Based on a viral article, the gripping medical mystery story of Ron Davis, a world-class Stanford geneticist who has put his career on the line to find the cure for chronic fatigue syndrome, the disease killing his son.
For the past six years, Whitney Dafoe has been confined to a bedroom in the back of his parents' home, unable to walk, to eat, to speak. The sound of music causes him pain.
At one point, the formerly healthy, young, freelance photographer, faced starvation as his 6'3" frame withered to 115 pounds. In desperation, Whitney and his parents went from one specialist to another, and still no answers. Then, finally, a diagnosis: the mysterious disease myalgic encephalomyelitis or chronic fatigue syndrome (ME/CFS).

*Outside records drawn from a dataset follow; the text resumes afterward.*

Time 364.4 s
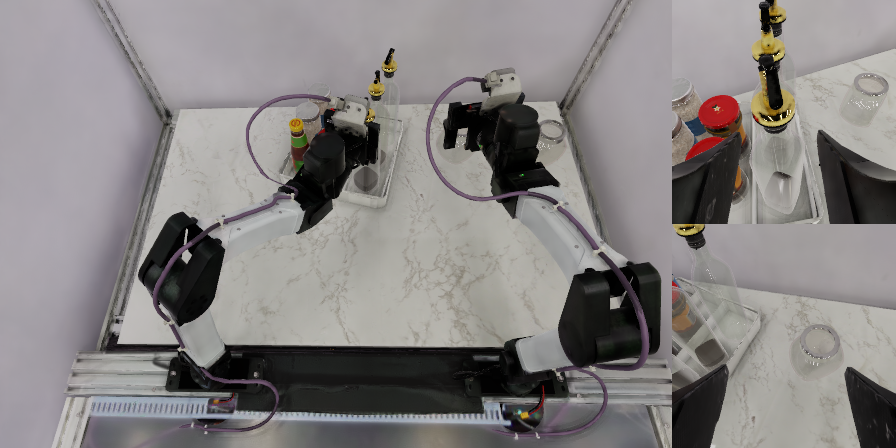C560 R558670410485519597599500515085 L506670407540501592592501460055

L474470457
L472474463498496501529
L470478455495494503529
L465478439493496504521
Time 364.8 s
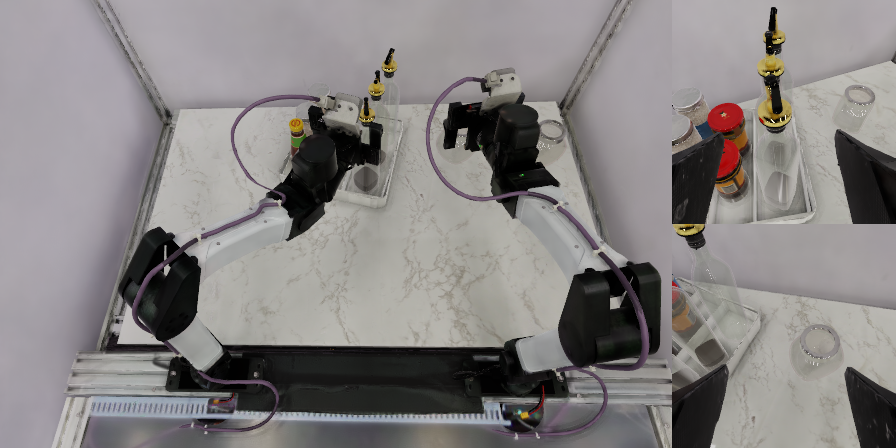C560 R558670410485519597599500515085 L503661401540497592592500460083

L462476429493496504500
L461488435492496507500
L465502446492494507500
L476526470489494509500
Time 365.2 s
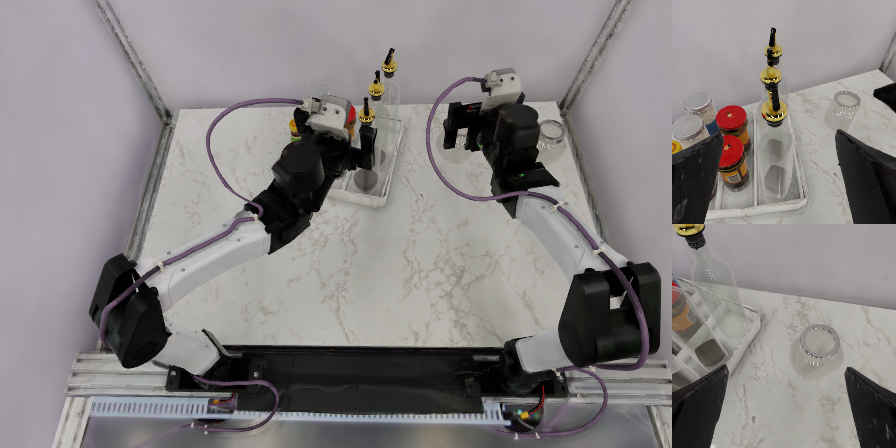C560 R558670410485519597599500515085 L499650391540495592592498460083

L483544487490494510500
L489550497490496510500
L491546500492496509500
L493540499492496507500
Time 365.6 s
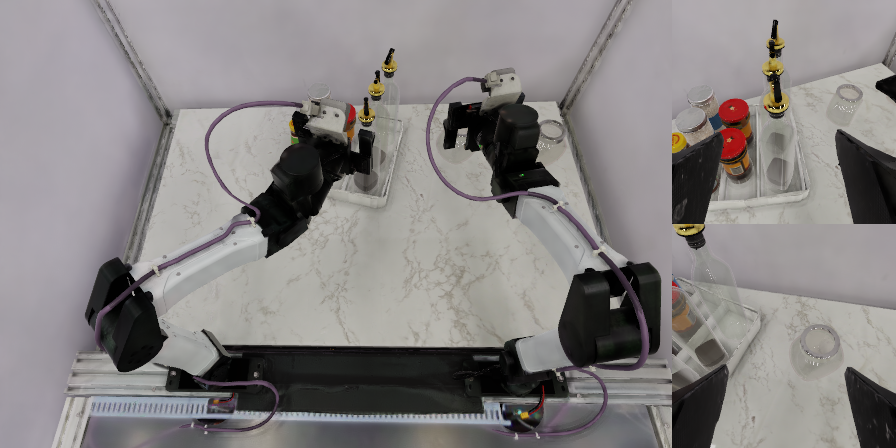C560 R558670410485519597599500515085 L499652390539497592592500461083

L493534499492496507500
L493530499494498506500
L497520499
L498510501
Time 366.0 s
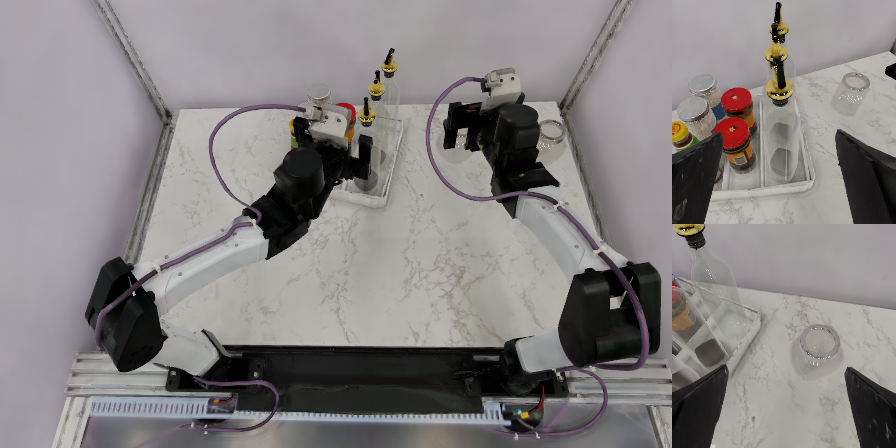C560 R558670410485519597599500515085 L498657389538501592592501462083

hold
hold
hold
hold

Whitney's story is heartbreaking, but it's also one of redemption. It reaches far beyond just one family's harrowing tale. Today, ME/CFS affects between 1 and 2.5 million Americans — and 20 million people around the world. Those afflicted largely suffer in silence because the disease is little known and much misunderstood. The question lingers still whether it even exists outside the patient's mind. Often disbelieved, they're abandoned by family and friends. They lose their jobs, and battle with insurance companies over rising medical costs as the chronic disease continues on year after year.
In one way, Whitney has been lucky. He could reach out to his father, a world renowned scientist, for answers. This book is the story of one father's desperate hunt for the insidious illness that stole his son away. The Puzzle Solver follows Ron as he unravels the molecular trail within his own son's donated blood and genome, to began to find answers. He confirms this is a biological disease and uncovers new possibilities for treatments and potentially a cure.
At its heart, The Puzzle Solver is about more than just cutting edge research or a race to find the cure for ME/CFS — it's about the unbreakable bond between a father and his son, and the lengths to which a parent will go to save their child's life.